How to build homotopy from convex to a point?
for example I want to build homotopy from the real line $\Bbb R $ to a single point $x_0$ I know that every path in a closed set $[a,x_0]$ in $\Bbb R$ is from the equation $a\cdot t+x_0\cdot (1-t) $ when $ t \in [0,1] $ but how to do this for all the real line?
so this will imply that the corresponde fundemental group in a convex is the trivial one.
On
The answer is staring at you: the homotopy $f : \mathbb R \times [0,1]$ is defined by the equation $$f(a,t) = a \cdot t + x_0 \cdot (1 - t) $$ This is obviously continuous on the entire domain $\mathbb R \times [0,1]$, and obviously $f(a,0)=x_0$, $f(a,1)=a$.

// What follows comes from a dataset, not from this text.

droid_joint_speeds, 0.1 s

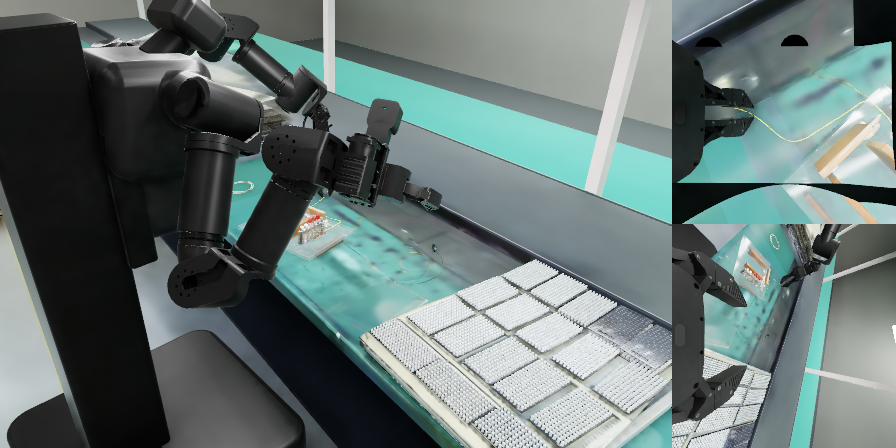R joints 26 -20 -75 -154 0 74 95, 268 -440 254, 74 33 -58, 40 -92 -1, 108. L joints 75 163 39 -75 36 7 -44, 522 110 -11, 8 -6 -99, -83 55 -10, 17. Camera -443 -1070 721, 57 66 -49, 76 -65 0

Now, perhaps you might say "But that's backwards!", because perhaps what you really want is $f(a,0)=a$ and $f(a,1)=x_0$. If so, then your formula is easily tweaked: $$f(a,t) = a \cdot (1-t) + x_0 \cdot t $$
Let $C$ be a convex subset of some $\mathbb{R}^n$ with the subspace topology inherited from $\mathbb{R}^n$. I guess you are looking for a homotopy $H : C \times [0,1] \to C$ such that $H(x,0) = x$ and $H(x,1) = x_0$ for all $x \in C$ (where $x_0 \in C$ is any prescribed point).
Define
$$H^\ast : \mathbb{R}^n \times [0,1]\to \mathbb{R}^n, H^\ast(x,t) = (1-t)x + tx_0 .$$
$H^\ast$ is easily seen to be a continuous map such that $H^\ast(x,0) = x$ and $H^\ast(x,1) = x_0$ for all $x$ . Moreover, we have $H^\ast(x,t) \in C$ for all $(x,t) \in C \times [0,1]$ because $C$ is convex. This means that $H^\ast$ restricts to the desired $H$.